Methodological quality of the review: Medium confidence
Author: Lagani V, Koumakis L, Chiarugi F, Lakasing E, Tsamardinos I.
Region: United States of America (USA), Europe, including United Kingdom (UK) and Sweden.
Sub-sector: Diabetes complications, risk assessment, statistical models, risk factors and prognosis.
Equity focus: None specified
Review type: Systematic review
Quantitative synthesis method: Narrative analysis
Qualitative synthesis methods: Not applicable
A risk assessment model consists of any type of algorithm or mathematical formula (for example, a set of rules, a decision tree, a weighted sum, etc.) for assessing the overall statistical probability of certain adverse outcomes to occur in the future. When risk assessment models are built upon data collected from large-scale, longitudinal clinical studies, they are able to perform predictions in the long term, that is, on a time horizon spanning up to a decade and beyond. These models are the backbone of risk assessment tools used in clinical practice.
Given the health and social burden caused by diabetes-related complications, it is not surprising that several scientific works have proposed risk assessment models able to evaluate the probability for diabetes patients of developing one or more complications on the long-term period.
‘To compare and summarize the most relevant risk assessment models for diabetes-related complications published in the literature.’
The authors identified six major studies upon which current available risk assessment models were built on, namely:
All these studies had duration over five years and most of them included some common demographic and clinical data strongly related to diabetic complications. A total of 13 articles which introduced a risk assessment model for diabetes complications based on large scale studies mentioned above were included in the review. The most common predictions for long-term diabetes complications were related to cardiovascular diseases and diabetic retinopathy.
Authors noted that researchers and medical practitioners should take into account that some limitations undermine the applicability of risk assessment models; for example, it was hard to judge whether results obtained on a specific cohort can be effectively translated to other populations.
Authors included prospective and retrospective studies with at least 1,000 subjects and five years of follow-up studies as well as Type I and Type II diabetes studies. Publications were considered if they reported the name of the study in the title or in the abstract.
The search of the six major studies included in this review was not explicitly stated within the review. In order to identify publications for risk assessment models based on these studies, related publications were searched for at the official websites and on the well-known publication search engine Google Scholar, PUBMED and SCIRUS. The search covered combinations of concepts for diabetes, risk assessment, risk model and risk factors. In the case of Cleveland and Sweden, the search included Cleveland/Sweden alongside the study name. It should be noted, that searches for publications were specifically performed related only to the studies included. The search was limited to articles written in English.
Authors conducted a narrative review summary of most relevant risk assessment models for diabetes-related complications based on the six studies mentioned above.
Authors noted that due to certain limitations of the included studies, the applicability of the results may have been affected. As included studies in this review lasted several years, treatment for diabetes and comorbidities largely changed over the time, along with nutritional habits. Given the evolution in clinical sensors and in electronic health care records some may claim that data from these studies are obsolete. Another factor which may have affected the applicability of this reviews results is the close relationship of diabetes and its complications with the geographical location of the patient. Thus, diabetes-complications risk assessment models derived on specific samples were not ensured to be applicable on different populations or locations.

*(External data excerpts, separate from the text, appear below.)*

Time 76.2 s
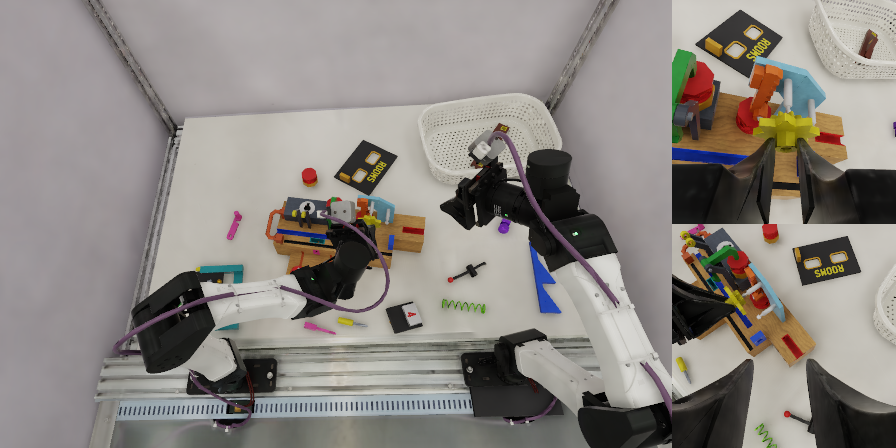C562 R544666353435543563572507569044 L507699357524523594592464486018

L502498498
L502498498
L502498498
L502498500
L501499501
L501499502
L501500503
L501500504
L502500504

The searches focussed on the countries included in the six large-scale studies selected as a basis for identifying publications for risk assessment models. Out of the six studies, five were conducted in high-income countries; the remainder was performed in 16 countries in Europe, although country names were not provided. Nevertheless, finding from high-income countries, as reported by the authors, may not be applicable on different populations or geographical locations.
This review was based on a search of relevant databases only for studies related to the six large medical studies only. Language bias was not avoided as only studies written in English were included in the review. It was not possible to determine if study selection and data extraction was appropriately conducted, as authors did not report if this was conducted by two authors independently. Reviewers did note some of the limitations of the included studies in the review and did not draw strong policy conclusions. As such, medium confidence was attributed to the conclusions about the effects of this review.